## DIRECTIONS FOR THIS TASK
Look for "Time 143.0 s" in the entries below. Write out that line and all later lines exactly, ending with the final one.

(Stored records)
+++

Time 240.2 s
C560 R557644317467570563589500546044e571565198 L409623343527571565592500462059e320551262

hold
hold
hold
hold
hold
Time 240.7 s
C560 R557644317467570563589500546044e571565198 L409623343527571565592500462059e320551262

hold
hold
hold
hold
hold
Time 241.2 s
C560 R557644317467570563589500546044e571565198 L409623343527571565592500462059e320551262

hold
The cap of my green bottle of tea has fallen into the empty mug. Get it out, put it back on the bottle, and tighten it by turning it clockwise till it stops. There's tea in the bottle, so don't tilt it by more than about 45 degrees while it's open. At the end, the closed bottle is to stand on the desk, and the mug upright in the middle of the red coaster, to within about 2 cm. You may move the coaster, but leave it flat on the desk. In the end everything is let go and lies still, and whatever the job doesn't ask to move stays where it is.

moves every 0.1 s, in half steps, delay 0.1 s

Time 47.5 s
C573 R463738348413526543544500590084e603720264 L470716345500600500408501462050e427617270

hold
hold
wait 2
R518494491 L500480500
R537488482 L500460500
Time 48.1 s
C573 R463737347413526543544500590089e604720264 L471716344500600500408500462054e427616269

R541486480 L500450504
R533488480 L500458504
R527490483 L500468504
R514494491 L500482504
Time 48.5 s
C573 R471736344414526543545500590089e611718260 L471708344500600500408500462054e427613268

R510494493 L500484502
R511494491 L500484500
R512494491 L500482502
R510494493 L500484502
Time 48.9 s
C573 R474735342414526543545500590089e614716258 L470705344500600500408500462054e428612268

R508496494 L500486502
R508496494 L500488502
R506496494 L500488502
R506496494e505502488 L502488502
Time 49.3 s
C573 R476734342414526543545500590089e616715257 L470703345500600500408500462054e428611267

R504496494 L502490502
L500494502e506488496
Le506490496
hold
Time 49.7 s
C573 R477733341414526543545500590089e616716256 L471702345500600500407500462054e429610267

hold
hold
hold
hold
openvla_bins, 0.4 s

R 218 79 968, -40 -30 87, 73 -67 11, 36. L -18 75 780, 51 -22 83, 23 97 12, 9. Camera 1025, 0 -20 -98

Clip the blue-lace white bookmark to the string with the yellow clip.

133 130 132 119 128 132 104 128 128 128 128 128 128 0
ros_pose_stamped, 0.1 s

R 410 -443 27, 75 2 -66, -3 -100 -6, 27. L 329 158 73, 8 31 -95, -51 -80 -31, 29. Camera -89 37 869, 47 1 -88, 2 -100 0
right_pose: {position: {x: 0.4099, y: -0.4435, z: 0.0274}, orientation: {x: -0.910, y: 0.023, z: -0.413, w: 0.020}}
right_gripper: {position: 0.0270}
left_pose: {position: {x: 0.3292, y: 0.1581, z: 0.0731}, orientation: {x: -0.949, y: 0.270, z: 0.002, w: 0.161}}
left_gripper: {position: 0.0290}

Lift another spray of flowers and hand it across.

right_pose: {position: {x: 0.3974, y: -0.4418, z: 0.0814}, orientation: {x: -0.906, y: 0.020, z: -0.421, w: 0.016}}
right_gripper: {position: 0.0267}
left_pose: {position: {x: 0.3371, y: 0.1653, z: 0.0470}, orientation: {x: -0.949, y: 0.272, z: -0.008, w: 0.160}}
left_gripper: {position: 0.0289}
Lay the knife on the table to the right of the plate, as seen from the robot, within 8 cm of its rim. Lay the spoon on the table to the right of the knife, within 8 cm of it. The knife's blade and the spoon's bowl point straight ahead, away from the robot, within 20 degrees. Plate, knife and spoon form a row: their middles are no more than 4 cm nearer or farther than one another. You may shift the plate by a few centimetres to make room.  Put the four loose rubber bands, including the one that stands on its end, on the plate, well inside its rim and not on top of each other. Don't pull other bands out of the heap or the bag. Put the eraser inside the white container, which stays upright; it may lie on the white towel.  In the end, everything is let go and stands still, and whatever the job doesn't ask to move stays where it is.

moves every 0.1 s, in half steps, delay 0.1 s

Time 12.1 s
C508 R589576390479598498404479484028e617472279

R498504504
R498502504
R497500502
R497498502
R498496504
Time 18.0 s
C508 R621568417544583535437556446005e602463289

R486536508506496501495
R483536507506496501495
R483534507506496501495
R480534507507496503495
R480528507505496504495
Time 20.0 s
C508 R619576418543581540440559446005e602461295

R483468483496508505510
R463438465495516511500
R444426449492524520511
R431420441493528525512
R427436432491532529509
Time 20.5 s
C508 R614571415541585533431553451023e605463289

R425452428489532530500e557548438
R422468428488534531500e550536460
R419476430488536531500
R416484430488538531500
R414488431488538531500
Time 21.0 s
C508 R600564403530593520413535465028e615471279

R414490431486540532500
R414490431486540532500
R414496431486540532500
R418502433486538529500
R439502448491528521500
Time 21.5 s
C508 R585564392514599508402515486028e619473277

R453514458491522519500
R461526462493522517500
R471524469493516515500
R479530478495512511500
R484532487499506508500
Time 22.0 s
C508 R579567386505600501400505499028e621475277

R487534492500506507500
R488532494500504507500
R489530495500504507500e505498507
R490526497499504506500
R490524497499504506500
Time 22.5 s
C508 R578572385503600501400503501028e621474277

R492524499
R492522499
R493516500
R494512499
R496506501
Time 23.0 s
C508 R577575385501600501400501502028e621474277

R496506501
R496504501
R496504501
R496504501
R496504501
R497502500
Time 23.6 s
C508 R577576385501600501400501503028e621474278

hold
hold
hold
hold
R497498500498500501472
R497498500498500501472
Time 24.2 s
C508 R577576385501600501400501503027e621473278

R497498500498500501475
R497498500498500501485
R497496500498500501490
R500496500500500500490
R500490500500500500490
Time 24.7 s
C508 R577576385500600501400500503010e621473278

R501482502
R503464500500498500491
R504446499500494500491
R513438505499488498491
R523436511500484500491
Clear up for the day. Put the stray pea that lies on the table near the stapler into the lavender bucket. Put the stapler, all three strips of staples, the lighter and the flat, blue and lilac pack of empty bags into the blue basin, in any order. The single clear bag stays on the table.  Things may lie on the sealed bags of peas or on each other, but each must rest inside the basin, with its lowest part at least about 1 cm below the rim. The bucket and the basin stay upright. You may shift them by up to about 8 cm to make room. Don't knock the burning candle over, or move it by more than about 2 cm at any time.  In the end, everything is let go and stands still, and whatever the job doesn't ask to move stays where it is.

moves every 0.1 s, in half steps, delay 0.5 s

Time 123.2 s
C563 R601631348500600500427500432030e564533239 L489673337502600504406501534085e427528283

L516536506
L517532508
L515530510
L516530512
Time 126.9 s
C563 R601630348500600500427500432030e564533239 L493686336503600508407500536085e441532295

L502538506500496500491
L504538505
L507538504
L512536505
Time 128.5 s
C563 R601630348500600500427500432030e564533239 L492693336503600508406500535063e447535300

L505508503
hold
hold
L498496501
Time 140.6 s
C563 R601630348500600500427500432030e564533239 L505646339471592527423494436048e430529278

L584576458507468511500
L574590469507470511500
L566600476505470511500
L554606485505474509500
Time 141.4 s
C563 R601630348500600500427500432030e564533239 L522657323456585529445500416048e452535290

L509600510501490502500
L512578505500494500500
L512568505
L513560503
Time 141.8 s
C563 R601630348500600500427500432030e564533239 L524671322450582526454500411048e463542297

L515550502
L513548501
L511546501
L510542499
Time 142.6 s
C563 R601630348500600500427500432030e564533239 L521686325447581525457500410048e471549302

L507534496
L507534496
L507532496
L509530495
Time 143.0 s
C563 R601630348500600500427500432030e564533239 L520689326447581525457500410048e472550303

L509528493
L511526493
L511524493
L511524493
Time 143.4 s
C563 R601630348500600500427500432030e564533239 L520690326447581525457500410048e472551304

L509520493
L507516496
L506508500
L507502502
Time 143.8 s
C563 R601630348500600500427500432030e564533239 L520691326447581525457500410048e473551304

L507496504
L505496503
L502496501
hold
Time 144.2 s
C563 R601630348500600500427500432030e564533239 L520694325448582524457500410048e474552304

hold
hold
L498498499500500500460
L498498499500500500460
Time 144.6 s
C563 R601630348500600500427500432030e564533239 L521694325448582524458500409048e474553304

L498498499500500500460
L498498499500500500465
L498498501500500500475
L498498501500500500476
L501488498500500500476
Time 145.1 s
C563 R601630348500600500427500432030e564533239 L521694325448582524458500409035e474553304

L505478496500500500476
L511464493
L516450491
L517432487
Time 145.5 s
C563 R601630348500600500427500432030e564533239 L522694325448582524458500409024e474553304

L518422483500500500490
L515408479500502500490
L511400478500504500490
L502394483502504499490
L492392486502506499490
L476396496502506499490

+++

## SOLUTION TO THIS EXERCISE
Time 143.0 s
C563 R601630348500600500427500432030e564533239 L520689326447581525457500410048e472550303

L509528493
L511526493
L511524493
L511524493
Time 143.4 s
C563 R601630348500600500427500432030e564533239 L520690326447581525457500410048e472551304

L509520493
L507516496
L506508500
L507502502
Time 143.8 s
C563 R601630348500600500427500432030e564533239 L520691326447581525457500410048e473551304

L507496504
L505496503
L502496501
hold
Time 144.2 s
C563 R601630348500600500427500432030e564533239 L520694325448582524457500410048e474552304

hold
hold
L498498499500500500460
L498498499500500500460
Time 144.6 s
C563 R601630348500600500427500432030e564533239 L521694325448582524458500409048e474553304

L498498499500500500460
L498498499500500500465
L498498501500500500475
L498498501500500500476
L501488498500500500476
Time 145.1 s
C563 R601630348500600500427500432030e564533239 L521694325448582524458500409035e474553304

L505478496500500500476
L511464493
L516450491
L517432487
Time 145.5 s
C563 R601630348500600500427500432030e564533239 L522694325448582524458500409024e474553304

L518422483500500500490
L515408479500502500490
L511400478500504500490
L502394483502504499490
L492392486502506499490
L476396496502506499490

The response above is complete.